A Sonoma councilwoman who became the national face of a fresh generation of millennial mayors found her social media history weaponized against her — a tactic she decried as “slut shaming” — in a new type of political attack that drew widespread condemnation in the normally polite Wine Country town.
Councilwoman Rachel Hundley discovered images of her clad in her underwear and attending Nevada’s Burning Man art festival posted on an anonymous website that assailed the 35-year-old’s character and attacked her role on divisive political issues.
Hundley fired back Monday in a video posted to YouTube that has more than 13,000 views, calling the effort “slut shaming” and an attempt to “silence another strong female voice.”
“I realized I had two paths I could take,” Hundley said in an interview last week. “I could either ignore it and move on and hope it all blows over, or I could use it as an opportunity to comment on a bigger issue that young women everywhere face.”

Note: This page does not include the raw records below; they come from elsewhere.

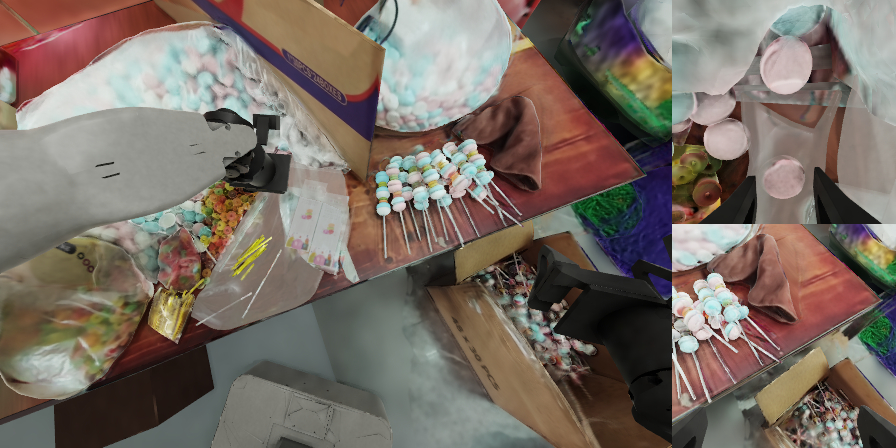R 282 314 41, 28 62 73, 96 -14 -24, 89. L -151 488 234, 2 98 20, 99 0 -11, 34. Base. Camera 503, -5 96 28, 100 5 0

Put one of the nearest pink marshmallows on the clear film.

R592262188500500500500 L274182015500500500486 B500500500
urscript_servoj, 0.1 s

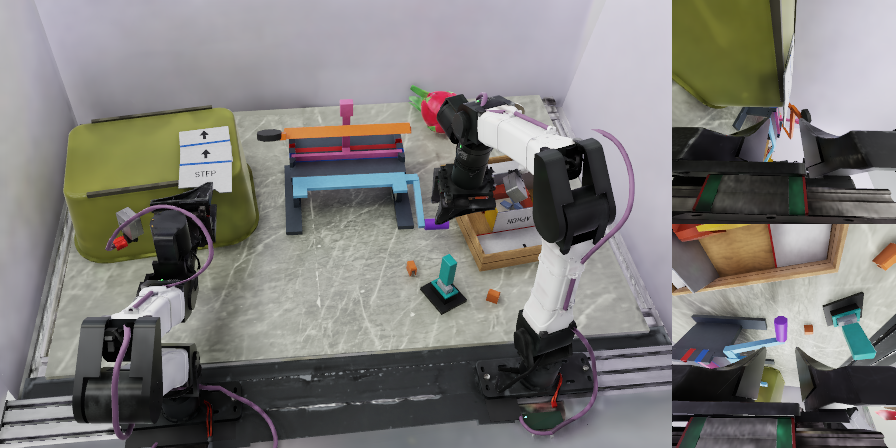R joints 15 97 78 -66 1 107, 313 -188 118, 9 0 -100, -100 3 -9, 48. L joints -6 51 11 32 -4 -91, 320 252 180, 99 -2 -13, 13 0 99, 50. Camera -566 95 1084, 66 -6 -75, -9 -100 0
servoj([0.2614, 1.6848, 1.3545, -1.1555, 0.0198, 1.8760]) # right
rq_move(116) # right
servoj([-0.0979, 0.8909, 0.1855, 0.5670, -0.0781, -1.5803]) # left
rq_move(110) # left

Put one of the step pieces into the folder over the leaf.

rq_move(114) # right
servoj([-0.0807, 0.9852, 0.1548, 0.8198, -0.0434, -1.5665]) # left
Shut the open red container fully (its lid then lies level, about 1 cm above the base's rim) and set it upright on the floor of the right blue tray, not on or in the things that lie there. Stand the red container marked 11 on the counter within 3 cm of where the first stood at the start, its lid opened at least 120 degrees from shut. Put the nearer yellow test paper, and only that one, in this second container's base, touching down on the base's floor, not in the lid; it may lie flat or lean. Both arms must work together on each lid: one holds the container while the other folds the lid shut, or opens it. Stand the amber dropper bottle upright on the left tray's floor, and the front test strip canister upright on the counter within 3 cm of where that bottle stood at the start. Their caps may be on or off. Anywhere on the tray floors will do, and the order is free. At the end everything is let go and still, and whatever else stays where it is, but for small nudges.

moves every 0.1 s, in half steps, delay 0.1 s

David McCuan, a political scientist at Sonoma State University, said the site is an example of “character assassination.”

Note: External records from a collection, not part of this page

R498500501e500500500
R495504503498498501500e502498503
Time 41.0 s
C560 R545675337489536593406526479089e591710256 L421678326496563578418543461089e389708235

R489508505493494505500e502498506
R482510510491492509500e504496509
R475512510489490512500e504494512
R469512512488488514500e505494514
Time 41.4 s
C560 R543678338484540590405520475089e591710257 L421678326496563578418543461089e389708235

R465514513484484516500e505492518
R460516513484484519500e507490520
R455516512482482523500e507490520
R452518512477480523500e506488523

“What we see with this website and her response is unprecedented,” McCuan said. “The site doesn’t have any attribution, it’s hidden in terms of who’s responsible. We would call this a hit piece. It’s unusual, not just for the city of Sonoma, but even for local politics.”
Political attacks are nothing new. But in a digital generation, politicians, especially women, can see social media used as a medium for harassment and sexualized threats — and a platform for opponents to harvest potentially compromising information. The changing tide comes in a year where a record number of women are running for the Senate, House and state offices amid the #MeToo movement, which has brought issues of sexual assault and harassment to the forefront of global conversation.
Hundley, a South Carolina native who moved to Sonoma in 2013 and was elected to the City Council a year later, said she received a threat in an Aug. 13 email to her personal account. The anonymous message from “Sonoma Citizens for Peace and Cooperation” included a link to a website — titled “Rachel Hundley Exposed” — and told her to reconsider her candidacy or be faced with a campaign that is “one of full disclosures to all Sonoma.”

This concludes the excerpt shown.